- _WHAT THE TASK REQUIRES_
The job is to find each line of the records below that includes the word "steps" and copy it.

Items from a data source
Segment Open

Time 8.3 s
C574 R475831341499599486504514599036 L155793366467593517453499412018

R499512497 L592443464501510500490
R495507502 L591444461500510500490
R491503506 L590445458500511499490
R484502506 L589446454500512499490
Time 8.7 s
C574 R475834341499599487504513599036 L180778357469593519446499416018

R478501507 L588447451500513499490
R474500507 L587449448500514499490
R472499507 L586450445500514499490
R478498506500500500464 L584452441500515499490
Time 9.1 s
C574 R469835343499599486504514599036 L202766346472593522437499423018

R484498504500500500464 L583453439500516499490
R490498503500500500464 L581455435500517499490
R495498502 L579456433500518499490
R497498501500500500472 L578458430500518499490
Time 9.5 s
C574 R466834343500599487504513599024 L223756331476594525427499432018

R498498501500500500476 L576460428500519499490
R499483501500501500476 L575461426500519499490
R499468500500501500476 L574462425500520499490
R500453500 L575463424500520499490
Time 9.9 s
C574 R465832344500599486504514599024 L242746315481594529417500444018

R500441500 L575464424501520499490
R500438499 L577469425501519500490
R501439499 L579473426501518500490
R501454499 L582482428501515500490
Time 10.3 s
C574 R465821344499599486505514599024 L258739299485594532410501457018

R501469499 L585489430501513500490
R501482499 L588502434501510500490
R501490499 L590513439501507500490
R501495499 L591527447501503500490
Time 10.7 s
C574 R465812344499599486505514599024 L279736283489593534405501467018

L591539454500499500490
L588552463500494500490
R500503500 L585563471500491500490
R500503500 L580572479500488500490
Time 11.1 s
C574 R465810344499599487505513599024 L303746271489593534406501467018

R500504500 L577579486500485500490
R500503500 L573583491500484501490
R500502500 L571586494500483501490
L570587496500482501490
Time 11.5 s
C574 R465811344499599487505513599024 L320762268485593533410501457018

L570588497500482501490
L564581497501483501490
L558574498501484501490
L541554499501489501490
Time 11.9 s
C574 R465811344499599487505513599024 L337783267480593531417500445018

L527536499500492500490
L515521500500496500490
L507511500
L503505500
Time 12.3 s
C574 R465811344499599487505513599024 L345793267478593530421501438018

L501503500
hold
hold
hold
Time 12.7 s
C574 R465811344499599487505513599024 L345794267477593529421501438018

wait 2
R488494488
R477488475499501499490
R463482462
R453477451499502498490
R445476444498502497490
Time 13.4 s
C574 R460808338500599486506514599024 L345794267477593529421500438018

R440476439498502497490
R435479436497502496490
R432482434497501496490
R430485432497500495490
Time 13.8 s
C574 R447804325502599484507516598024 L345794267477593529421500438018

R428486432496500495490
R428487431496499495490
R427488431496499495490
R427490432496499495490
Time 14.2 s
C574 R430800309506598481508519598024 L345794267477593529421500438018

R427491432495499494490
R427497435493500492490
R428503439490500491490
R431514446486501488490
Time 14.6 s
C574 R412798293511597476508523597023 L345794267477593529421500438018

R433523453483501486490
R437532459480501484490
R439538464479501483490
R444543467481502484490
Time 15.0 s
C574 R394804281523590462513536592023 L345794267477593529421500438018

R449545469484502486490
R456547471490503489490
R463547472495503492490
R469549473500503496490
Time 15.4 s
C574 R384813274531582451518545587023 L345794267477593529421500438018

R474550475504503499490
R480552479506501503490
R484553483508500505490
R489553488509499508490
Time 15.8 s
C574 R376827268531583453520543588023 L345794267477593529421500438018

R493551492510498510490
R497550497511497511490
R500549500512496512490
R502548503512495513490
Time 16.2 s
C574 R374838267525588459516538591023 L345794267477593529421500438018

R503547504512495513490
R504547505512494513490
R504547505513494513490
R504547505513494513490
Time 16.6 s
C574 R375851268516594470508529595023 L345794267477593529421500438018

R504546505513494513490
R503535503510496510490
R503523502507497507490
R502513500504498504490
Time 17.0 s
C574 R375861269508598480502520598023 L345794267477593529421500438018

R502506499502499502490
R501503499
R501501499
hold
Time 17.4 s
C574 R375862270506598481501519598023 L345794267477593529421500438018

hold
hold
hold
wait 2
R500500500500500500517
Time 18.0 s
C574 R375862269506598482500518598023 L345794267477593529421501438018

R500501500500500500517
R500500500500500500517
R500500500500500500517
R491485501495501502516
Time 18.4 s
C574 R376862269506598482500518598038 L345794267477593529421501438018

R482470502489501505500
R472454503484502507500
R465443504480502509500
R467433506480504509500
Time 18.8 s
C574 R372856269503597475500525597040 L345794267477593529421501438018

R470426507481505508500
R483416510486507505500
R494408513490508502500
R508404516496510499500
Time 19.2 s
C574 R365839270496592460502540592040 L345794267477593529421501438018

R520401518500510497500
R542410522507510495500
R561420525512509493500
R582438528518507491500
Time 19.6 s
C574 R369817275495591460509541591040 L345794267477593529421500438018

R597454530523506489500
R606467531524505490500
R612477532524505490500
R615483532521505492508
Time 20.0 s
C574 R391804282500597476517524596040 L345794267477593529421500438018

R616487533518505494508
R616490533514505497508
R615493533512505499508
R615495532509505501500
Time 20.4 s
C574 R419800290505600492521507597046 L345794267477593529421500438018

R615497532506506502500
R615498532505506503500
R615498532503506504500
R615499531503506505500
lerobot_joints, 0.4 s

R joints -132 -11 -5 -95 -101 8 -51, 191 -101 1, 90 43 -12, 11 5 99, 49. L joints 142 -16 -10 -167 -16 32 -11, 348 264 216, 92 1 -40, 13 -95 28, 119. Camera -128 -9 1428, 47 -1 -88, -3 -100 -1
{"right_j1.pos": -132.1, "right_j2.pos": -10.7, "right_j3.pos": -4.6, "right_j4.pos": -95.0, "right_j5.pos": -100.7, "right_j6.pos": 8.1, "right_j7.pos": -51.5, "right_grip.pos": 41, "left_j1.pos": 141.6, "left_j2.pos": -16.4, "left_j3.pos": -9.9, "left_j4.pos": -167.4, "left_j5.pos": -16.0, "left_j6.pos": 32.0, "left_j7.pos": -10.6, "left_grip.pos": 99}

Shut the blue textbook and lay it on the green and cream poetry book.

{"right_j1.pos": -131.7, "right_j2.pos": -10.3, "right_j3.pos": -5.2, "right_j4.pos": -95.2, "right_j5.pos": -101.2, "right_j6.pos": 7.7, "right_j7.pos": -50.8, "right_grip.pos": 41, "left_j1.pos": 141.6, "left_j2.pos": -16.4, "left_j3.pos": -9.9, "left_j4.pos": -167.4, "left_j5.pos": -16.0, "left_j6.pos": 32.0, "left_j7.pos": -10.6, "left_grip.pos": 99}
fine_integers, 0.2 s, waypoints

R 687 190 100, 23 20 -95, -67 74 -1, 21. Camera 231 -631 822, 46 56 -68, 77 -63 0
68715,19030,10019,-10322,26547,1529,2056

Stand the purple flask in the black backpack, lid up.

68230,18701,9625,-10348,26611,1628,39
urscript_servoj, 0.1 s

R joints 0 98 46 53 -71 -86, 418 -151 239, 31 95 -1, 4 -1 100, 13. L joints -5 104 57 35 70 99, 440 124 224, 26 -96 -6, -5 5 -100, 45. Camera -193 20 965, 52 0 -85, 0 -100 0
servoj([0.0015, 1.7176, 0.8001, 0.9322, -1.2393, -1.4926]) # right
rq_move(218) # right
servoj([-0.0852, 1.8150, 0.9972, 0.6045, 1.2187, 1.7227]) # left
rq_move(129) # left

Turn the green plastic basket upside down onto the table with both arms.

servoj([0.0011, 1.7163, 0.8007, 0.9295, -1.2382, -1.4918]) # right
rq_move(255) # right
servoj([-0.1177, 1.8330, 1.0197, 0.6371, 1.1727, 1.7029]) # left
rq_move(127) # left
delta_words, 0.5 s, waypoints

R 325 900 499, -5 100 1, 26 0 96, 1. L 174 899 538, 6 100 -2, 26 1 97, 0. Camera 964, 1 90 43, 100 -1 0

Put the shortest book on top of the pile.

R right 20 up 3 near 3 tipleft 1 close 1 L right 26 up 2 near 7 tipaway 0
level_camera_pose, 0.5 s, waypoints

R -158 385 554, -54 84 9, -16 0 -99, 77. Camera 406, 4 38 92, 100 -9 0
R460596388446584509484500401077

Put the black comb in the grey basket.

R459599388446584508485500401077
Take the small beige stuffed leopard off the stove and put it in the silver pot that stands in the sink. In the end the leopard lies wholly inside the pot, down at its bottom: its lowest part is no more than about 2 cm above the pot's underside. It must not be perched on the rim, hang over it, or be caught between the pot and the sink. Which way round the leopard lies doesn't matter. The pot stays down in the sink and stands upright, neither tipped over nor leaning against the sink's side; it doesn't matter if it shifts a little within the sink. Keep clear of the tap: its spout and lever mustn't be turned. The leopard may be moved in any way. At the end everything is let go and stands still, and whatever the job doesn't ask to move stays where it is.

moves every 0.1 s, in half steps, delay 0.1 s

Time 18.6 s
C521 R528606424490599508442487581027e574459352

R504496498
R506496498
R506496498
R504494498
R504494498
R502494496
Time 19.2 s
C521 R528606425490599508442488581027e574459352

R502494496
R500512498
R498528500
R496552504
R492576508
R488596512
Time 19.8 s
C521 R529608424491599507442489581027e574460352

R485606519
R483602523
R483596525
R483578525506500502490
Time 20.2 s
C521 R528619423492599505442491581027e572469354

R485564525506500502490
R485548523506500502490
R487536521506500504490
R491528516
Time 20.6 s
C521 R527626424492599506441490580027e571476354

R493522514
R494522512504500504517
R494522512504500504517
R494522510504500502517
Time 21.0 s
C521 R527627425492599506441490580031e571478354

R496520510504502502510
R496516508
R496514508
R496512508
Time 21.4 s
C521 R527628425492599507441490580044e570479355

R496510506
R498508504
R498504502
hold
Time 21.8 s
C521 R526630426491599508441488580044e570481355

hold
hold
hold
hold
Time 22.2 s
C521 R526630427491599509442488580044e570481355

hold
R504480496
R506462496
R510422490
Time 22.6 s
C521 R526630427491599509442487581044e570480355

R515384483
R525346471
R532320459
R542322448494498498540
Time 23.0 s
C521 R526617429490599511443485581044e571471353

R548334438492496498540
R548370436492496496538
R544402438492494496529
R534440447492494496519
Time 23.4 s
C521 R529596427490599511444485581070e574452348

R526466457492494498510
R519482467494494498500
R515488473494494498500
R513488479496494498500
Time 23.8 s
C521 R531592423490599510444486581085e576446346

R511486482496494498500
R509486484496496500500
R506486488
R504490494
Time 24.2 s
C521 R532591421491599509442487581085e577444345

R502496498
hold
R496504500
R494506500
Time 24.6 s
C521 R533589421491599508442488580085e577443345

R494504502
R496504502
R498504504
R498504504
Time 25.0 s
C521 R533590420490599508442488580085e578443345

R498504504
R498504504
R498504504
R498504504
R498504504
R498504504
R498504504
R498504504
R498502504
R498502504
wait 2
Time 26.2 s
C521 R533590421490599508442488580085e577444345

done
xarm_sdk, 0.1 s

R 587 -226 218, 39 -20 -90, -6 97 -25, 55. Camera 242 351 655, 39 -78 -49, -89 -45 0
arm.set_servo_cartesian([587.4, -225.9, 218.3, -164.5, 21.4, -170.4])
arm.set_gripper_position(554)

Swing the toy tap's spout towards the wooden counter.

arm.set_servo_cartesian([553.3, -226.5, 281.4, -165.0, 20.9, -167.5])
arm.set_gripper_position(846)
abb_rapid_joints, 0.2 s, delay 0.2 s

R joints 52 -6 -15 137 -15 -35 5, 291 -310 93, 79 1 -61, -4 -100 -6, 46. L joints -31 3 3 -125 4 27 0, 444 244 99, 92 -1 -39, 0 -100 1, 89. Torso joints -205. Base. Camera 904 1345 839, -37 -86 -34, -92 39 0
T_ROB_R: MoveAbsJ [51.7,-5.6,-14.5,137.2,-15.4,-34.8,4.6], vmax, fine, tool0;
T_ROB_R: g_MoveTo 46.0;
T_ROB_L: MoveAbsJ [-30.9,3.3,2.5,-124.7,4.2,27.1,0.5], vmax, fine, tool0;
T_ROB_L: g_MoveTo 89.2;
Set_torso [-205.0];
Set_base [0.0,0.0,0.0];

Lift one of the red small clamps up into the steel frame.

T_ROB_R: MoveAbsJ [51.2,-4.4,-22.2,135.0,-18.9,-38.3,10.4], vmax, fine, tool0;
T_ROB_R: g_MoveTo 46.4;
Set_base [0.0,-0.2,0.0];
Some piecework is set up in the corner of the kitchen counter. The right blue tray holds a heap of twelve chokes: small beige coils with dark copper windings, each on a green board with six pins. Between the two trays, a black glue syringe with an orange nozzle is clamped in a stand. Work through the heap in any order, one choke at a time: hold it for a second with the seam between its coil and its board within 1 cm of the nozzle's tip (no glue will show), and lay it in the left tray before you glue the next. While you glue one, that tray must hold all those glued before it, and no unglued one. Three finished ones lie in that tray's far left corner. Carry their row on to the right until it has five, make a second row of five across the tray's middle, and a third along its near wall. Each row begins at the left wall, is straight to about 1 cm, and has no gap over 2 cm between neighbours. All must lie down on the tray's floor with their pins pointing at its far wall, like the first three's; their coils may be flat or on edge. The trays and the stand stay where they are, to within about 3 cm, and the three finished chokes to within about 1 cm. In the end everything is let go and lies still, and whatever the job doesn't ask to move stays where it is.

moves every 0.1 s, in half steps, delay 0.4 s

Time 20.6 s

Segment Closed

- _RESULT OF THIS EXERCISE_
moves every 0.1 s, in half steps, delay 0.1 s
moves every 0.1 s, in half steps, delay 0.4 s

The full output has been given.